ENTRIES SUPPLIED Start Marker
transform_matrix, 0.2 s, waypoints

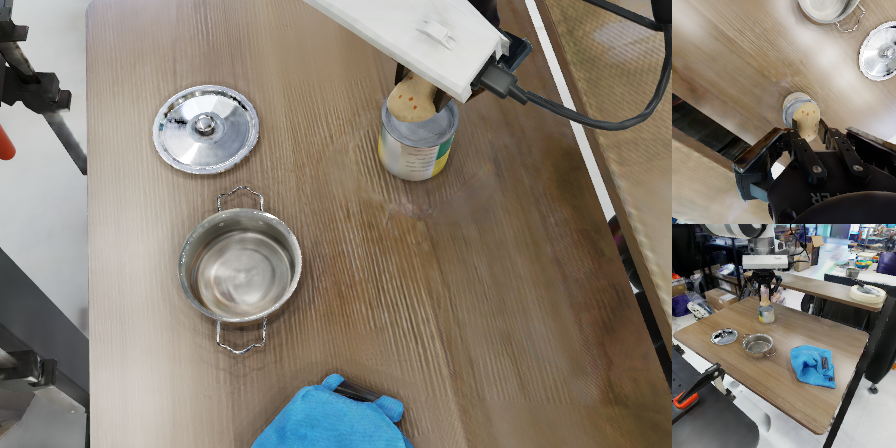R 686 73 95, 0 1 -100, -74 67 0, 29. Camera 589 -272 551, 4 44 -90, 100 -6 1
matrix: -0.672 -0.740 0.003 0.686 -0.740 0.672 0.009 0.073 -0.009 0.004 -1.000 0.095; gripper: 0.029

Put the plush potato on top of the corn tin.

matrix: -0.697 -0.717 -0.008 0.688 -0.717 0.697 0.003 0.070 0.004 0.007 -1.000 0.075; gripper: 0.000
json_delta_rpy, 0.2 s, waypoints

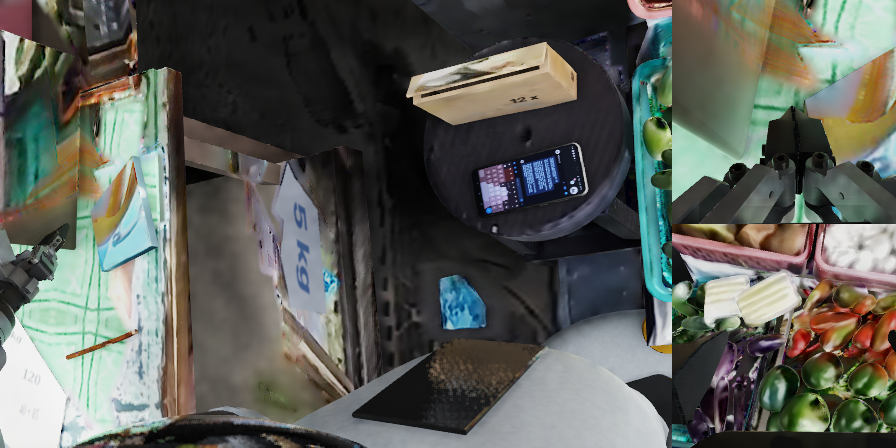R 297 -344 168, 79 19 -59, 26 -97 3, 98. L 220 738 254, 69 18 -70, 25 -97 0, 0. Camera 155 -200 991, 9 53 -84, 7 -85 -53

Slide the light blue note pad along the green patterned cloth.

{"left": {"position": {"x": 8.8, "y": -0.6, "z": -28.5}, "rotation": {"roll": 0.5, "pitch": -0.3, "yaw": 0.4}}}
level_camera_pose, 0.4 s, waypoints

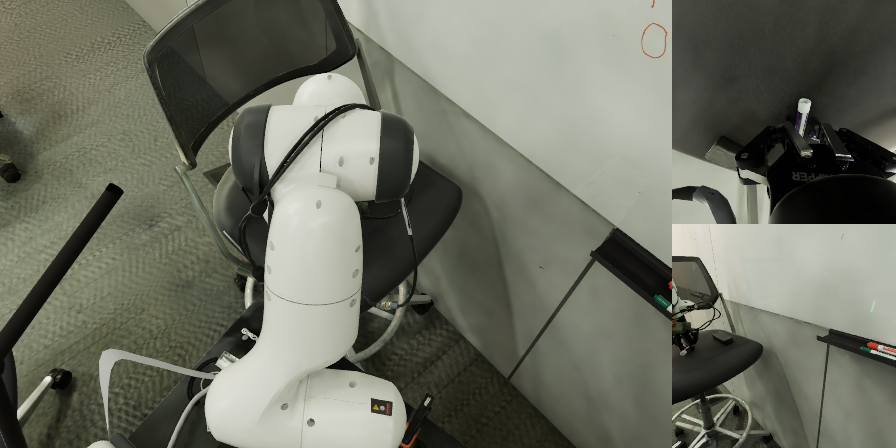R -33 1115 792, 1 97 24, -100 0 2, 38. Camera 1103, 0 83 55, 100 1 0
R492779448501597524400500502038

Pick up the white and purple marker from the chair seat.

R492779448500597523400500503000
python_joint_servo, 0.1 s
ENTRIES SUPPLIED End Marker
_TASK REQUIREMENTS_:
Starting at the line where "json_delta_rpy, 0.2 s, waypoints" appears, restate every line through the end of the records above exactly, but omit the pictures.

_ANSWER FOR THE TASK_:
json_delta_rpy, 0.2 s, waypoints

R 297 -344 168, 79 19 -59, 26 -97 3, 98. L 220 738 254, 69 18 -70, 25 -97 0, 0. Camera 155 -200 991, 9 53 -84, 7 -85 -53

Slide the light blue note pad along the green patterned cloth.

{"left": {"position": {"x": 8.8, "y": -0.6, "z": -28.5}, "rotation": {"roll": 0.5, "pitch": -0.3, "yaw": 0.4}}}
level_camera_pose, 0.4 s, waypoints

R -33 1115 792, 1 97 24, -100 0 2, 38. Camera 1103, 0 83 55, 100 1 0
R492779448501597524400500502038

Pick up the white and purple marker from the chair seat.

R492779448500597523400500503000
python_joint_servo, 0.1 s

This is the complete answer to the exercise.